Understanding the 3D structure of antibodies is critical to assessing their properties (Chungyoun and Gray 2023) and developability (Raybould et al. 2019, 2024). The framework regions connecting the CDR loops are relatively conserved and thus easily predicted from sequence similarity. Similarly, five of the CDR loops tend to cluster along canonical forms (Adolf-Bryfogle et al. 2014, Wong et al. 2019) and are thus relatively straightforward to model.

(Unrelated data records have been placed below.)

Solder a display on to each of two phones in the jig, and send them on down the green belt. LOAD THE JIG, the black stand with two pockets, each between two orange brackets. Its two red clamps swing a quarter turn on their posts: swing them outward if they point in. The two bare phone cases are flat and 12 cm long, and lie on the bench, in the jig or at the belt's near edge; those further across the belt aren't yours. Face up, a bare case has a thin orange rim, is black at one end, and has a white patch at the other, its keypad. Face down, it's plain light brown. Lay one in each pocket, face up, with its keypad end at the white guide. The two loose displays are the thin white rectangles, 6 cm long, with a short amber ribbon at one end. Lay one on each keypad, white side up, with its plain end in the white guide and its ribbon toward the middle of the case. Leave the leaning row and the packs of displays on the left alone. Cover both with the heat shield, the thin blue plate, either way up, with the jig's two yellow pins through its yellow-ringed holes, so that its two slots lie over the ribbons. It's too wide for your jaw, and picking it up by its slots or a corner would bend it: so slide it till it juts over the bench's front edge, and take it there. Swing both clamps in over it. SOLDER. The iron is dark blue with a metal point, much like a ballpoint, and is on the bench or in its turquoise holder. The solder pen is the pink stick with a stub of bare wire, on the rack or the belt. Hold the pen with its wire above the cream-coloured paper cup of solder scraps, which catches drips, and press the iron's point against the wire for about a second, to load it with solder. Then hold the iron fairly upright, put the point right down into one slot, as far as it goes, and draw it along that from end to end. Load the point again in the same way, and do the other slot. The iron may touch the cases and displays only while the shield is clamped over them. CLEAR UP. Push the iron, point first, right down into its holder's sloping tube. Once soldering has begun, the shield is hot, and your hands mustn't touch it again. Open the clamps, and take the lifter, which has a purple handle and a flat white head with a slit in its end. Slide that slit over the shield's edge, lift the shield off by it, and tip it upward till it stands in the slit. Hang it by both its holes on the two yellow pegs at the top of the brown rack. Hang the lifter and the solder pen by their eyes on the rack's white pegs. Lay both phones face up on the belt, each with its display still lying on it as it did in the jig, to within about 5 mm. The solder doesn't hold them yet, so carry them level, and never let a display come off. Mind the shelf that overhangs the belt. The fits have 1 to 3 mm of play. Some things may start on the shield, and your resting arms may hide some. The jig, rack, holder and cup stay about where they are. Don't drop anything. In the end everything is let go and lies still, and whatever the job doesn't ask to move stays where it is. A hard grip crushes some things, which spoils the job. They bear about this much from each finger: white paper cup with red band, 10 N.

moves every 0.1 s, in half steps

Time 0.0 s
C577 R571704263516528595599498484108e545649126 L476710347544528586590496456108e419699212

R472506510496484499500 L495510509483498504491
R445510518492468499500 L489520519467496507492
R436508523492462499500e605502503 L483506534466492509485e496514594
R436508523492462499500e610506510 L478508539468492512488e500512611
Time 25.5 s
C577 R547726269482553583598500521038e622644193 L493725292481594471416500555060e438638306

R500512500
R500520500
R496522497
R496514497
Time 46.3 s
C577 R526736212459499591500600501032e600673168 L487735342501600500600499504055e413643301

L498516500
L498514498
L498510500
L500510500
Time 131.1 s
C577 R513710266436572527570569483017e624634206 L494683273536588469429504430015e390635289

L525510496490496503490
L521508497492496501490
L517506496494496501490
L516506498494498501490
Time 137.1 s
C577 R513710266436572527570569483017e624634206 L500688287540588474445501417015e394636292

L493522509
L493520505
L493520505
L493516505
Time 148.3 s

The third loop of the heavy chain (CDRH3), for which the coding sequence is created during the recombination of the V, D, and J gene segments (Roth 2014), is however more challenging due to its much larger sequence and length diversity. As the CDRH3 loop often drives antigen recognition, e.g. (Narciso et al. 2011, Tsuchiya and Mizuguchi 2016), improving the accuracy with which its structure can be predicted from sequence is a key component to advancing rational antibody design.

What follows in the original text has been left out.